Google had an innovator’s dilemma question (can they do this if it threatens the legacy business?) and a Steve Ballmer question (can Sundar Pichai do this?) and now seems to have passed both of those. The models have caught up and the product teams are doing pretty well both in making this a feature (AI Answers, and a lot of other things) and trying to find new experimental products. Meanwhile, the fortress balance sheet and the decade of investment in TPUs are a good setup for a few hundred billion dollars of data centre deployment. They do, however, have to get the API and pricing story right for GCP. But on the other hand, we still don’t know if someone (else) will work out the real ‘step two’ for how LLMs can change search, and make another attempt to unbundle Google. 

Apple has time. Siri will probably get fixed, and be a lot better, or at least good enough, but that won’t really matter. The hardware is still the best, and the base case is that iPhones will remain the best way to use whatever LLM experiences end up finding product-market fit, just as the iPhone is the device to use other third-party services like YouTube or Uber. Jony Ive is working on… something, probably audio, and OpenAI would certainly like to become an app platform, but it’s not at all obvious why that would make you replace the slab of glass in your pocket with something else. Meanwhile, glasses, which could change everything, are still on the horizon, and the (involuntary) replacement of the head of UX will hopefully improve the software, which has tended towards mediocrity of late. Otherwise… treading water. 

Meta, like Google, is working hard to rebuild its recommendation and ad systems around generative AI, and it would really like to have its own SOTA models to do that. But this might also be the year we get something like Sora, but good - a real take-off of generative content that maps directly against Instagram (and YouTube, and TikTok). Do users care if that image is ‘real’? It depends - this is a little like asking if you care whether the singer wrote the song. Authenticity is contextual. But the central story of Facebook since it was founded is surfing user behaviour, so if user behaviour shifts around this, Facebook will follow. 

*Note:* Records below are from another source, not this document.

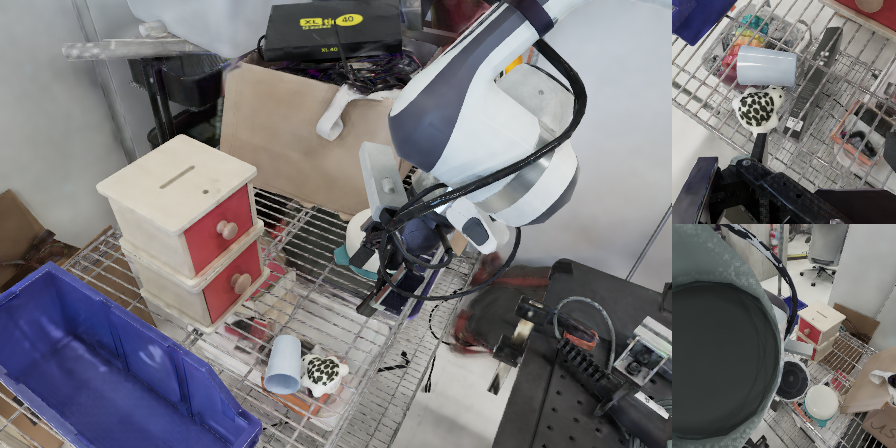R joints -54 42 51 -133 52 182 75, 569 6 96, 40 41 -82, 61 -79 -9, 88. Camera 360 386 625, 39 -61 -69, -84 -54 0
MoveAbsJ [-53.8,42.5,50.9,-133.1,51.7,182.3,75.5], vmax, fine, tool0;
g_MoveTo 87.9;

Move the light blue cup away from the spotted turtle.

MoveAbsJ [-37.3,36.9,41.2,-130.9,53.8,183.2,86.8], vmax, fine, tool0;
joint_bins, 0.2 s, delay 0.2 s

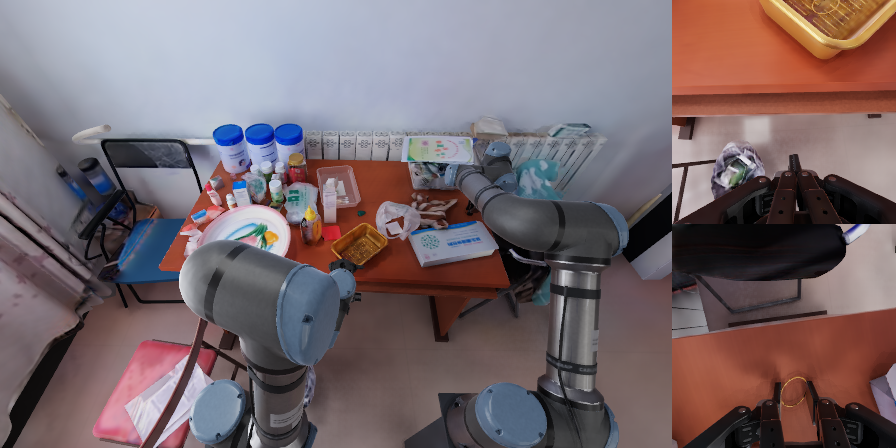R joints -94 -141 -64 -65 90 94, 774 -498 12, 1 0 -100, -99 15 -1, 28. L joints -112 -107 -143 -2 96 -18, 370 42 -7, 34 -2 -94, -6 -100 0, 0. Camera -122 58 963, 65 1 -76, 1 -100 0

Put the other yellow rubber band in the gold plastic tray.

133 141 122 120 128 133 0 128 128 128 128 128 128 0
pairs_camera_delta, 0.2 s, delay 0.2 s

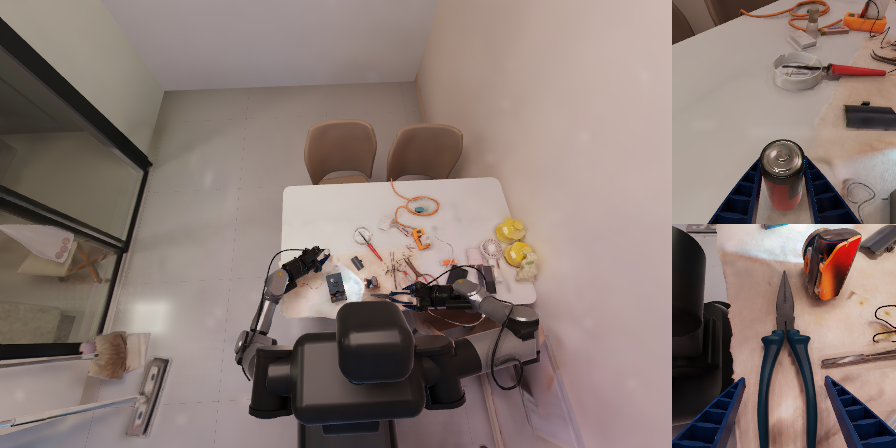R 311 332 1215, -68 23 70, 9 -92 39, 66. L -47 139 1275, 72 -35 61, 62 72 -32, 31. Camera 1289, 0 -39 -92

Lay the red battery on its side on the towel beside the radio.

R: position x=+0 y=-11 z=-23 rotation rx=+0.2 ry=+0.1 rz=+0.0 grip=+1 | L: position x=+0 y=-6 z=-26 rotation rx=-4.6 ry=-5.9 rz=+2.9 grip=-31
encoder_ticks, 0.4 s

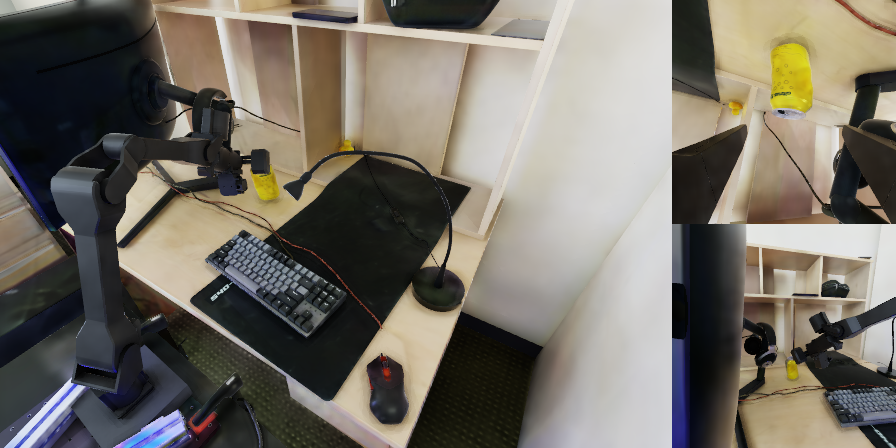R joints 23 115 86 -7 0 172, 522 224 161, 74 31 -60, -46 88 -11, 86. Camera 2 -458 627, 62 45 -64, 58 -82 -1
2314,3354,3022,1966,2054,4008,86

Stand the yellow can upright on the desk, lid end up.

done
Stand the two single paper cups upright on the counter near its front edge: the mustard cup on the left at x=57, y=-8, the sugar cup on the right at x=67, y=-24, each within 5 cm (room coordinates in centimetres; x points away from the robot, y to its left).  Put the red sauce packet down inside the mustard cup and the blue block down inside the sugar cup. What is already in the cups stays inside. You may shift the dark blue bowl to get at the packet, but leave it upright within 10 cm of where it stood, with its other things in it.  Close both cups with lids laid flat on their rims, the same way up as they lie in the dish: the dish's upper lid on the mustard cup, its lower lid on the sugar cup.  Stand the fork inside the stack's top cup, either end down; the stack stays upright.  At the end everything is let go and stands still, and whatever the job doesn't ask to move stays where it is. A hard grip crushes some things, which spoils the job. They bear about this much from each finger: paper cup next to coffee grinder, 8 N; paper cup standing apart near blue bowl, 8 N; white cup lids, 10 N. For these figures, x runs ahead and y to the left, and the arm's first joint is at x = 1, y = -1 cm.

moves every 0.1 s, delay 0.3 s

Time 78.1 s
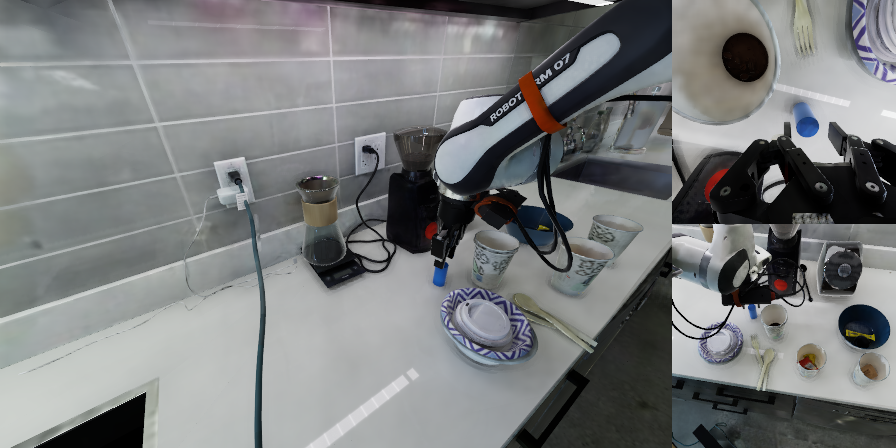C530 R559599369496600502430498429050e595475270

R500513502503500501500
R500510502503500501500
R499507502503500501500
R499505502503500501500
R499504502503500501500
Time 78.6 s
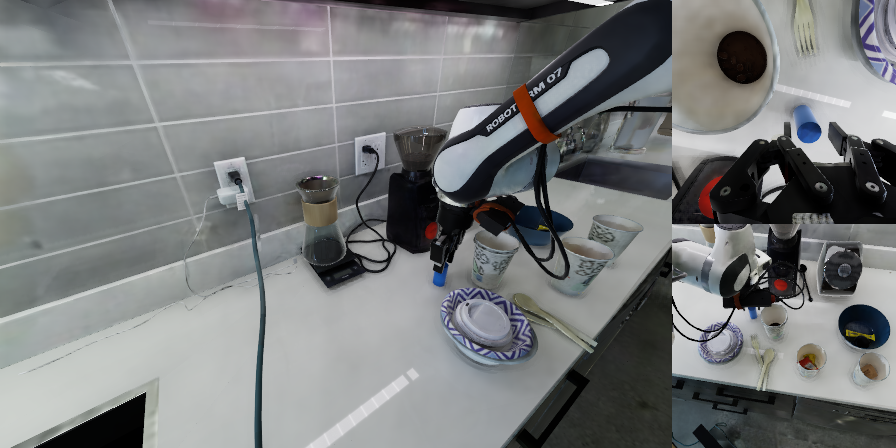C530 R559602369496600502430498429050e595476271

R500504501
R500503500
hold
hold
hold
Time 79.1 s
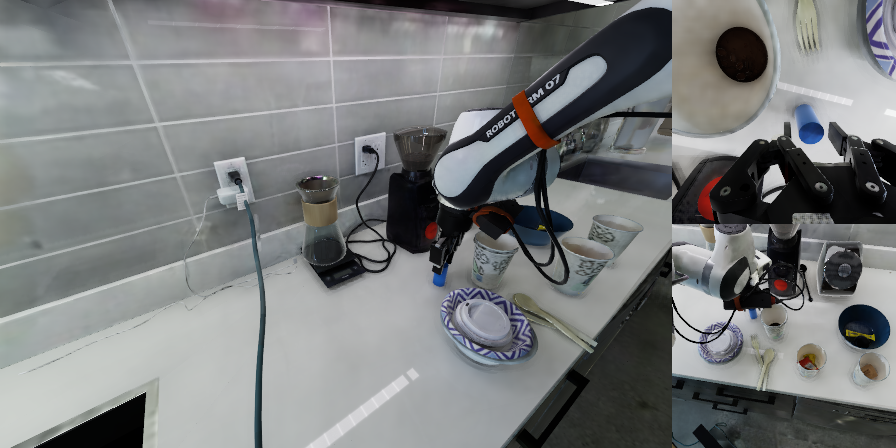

Amazon seems to have a lot of different questions. What happens to that $65bn ad business - does AI unlock more advertisers and better targeting, or do purchasing agents bypass the ads? Will there be a step-change in the quality and character of recommendations - can Amazon finally scale a real understanding of what the products are? Can it do merchandising instead of showing you more SKUs? Meanwhile AWS, of course, has the same boring margin, price, and API execution questions as GCP. 

Microsoft is weird. It did the OpenAI deal, enterprise money is flooding in, and most enterprises expect Microsoft to capture a large chunk of their AI migration spending. But it still has no top-tier models of its own, and ‘Copilot’ has become a resented surcharge for a random set of features many people don’t use - indeed, ‘Copilot’ is the new ‘Watson’.  Satya Nadella did a superb job of changing the narrative, but where are the compelling and innovative new products? 

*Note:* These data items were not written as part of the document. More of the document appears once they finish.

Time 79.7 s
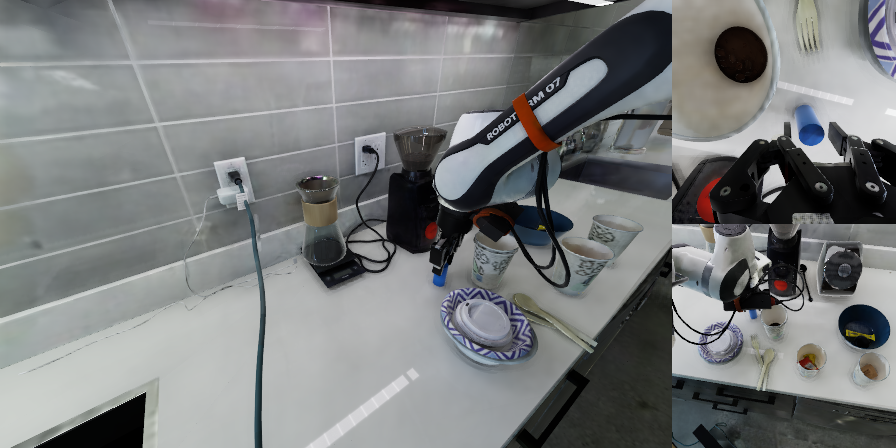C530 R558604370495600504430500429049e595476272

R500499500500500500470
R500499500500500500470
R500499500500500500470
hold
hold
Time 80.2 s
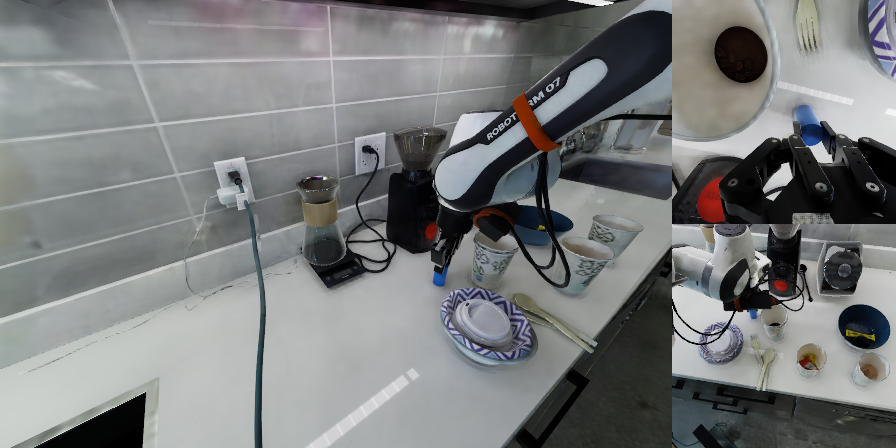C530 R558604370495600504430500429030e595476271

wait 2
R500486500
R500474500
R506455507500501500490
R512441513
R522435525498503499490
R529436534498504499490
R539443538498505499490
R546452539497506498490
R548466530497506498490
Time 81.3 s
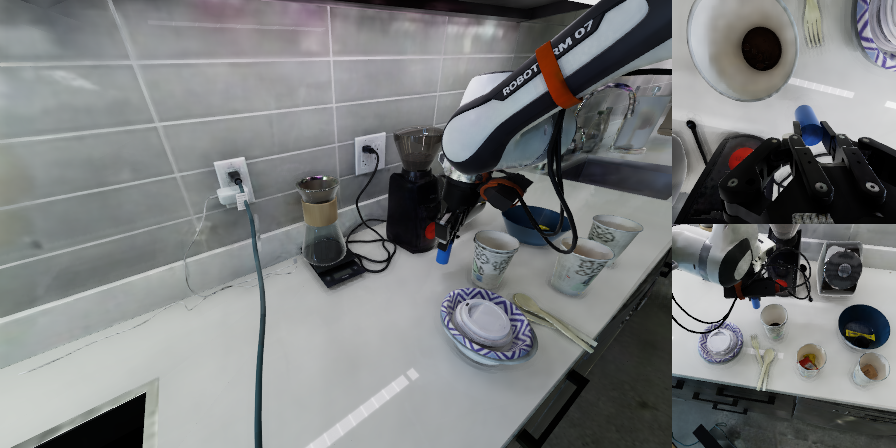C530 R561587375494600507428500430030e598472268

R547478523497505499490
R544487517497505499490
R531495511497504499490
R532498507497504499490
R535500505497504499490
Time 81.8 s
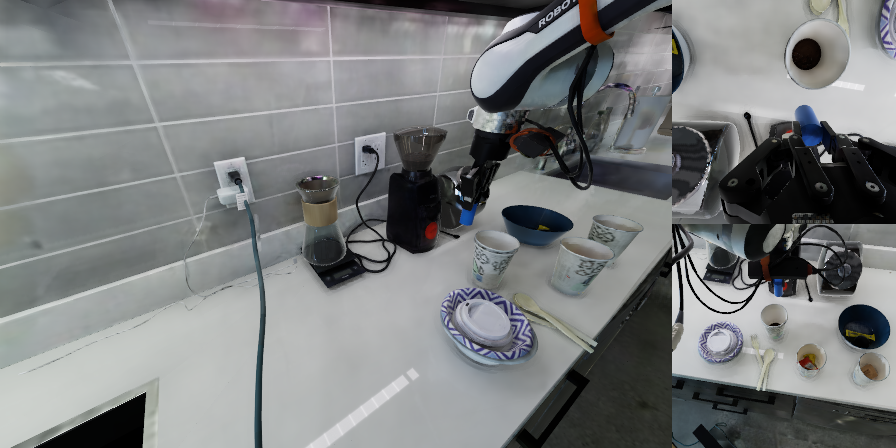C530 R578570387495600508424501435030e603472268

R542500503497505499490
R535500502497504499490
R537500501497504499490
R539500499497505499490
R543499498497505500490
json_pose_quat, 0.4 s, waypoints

And then, finally, there’s OpenAI, which I suppose counts as big tech now. It has all the mindshare and brand recognition, 800m weekly users, and everyone is throwing money at it. But there is no sustainable tech lead, no network effect, no real product advantage, and no real product-market fit. Those 800m users have pretty limited engagement, and they can all leave - the base is a mile wide but an inch thick. And meanwhile, Google and Meta are leveraging their distribution to make this a feature. So, Sam Altman is frantically swapping overpriced paper for hard assets and market position before the music stops.